Anyway, this time two years ago I was just sitting around having got back with quite a nice tan. Although I was on holiday I was staying in Oxford with a couple of mates that were there, all of us spending a bit of time each day working and the rest of it out on the lawns. Quite an idyllic holiday, as I recall.

One year ago, I

was nineteen. Again, I was on holiday in between terms, and getting on alright with my degree. At this point I was doing quite a bit of student drama, mainly technical stuff, having a good time and messing about. I wasn’t working incredibly hard.

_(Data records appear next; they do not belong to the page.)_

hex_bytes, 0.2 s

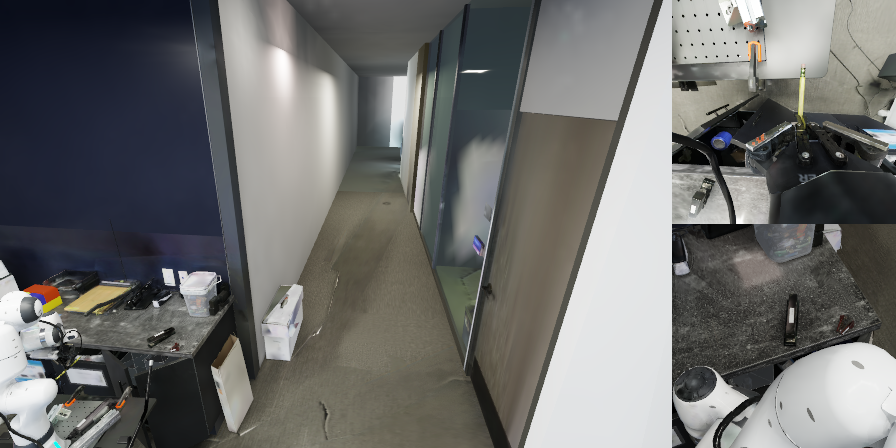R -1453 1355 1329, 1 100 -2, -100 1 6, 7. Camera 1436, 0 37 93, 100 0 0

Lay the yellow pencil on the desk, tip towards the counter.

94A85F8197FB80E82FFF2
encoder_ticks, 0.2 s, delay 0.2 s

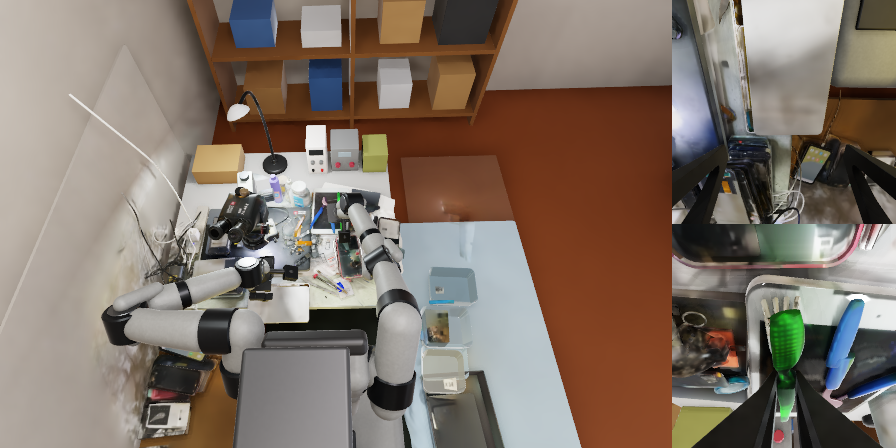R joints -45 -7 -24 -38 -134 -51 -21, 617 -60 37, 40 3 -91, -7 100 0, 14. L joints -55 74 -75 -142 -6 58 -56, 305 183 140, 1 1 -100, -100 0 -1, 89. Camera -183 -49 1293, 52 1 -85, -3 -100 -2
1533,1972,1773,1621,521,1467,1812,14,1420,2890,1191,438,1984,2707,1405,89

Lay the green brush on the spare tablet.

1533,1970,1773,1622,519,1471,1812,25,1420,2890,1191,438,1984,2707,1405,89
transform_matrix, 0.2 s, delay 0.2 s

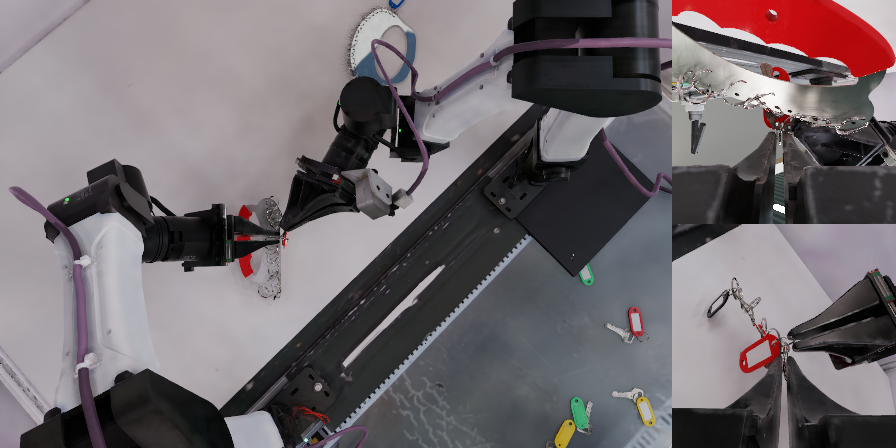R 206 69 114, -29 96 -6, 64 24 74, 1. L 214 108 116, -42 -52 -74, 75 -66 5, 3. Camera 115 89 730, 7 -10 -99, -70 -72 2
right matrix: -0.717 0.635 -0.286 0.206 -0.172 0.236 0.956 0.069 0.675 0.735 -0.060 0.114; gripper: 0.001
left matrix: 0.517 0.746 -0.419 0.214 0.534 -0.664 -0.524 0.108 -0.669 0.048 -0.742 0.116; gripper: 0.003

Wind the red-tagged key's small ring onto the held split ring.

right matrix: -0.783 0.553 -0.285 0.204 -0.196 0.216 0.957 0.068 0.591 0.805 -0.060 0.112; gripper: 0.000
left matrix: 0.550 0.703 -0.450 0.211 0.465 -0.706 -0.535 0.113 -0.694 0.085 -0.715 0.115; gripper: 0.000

At this precise point a year ago, the night of the 4th of April, I was watching Tortoise on stage at Camber Sands, and they were amazing. I was there for All Tomorrow’s Parties, which Tortoise were curating, with five other people in a chalet. One of these people was a beautiful girl who I’d met about five months before and started going out with. She’d met a girl called Katie in the record shop she worked in, and Katie bought one of the other tickets. I sold another three to a bloke called Simon who I got in touch with over the internet, who stayed with us in the chalet with his mate and his girlfriend. All of them were great people, and the weekend was fantastic - brilliant music including Tortoise, Calexico, Lambchop, Boards of Canada, Atmosphere, Broadcast, Autechre and Yo La Tengo (and those are just the highlights). The really nice site and the comfort and camaraderie of having the chalet went towards making it one of the best things I’ve ever done. I can’t go this year, but there’s no way I’m missing the one this time in 2003.

Reading back over this bit, I can't help feeling I haven't done justice to just how good a weekend it was. Maybe there's no way I can. Suffice it to say that I'm still with the girl, for which I'm very thankful, and we frequently reminisce about how good the music was, and the indie-kids building sandcastles on the beach, and kissing on the swings. So many beautiful memories.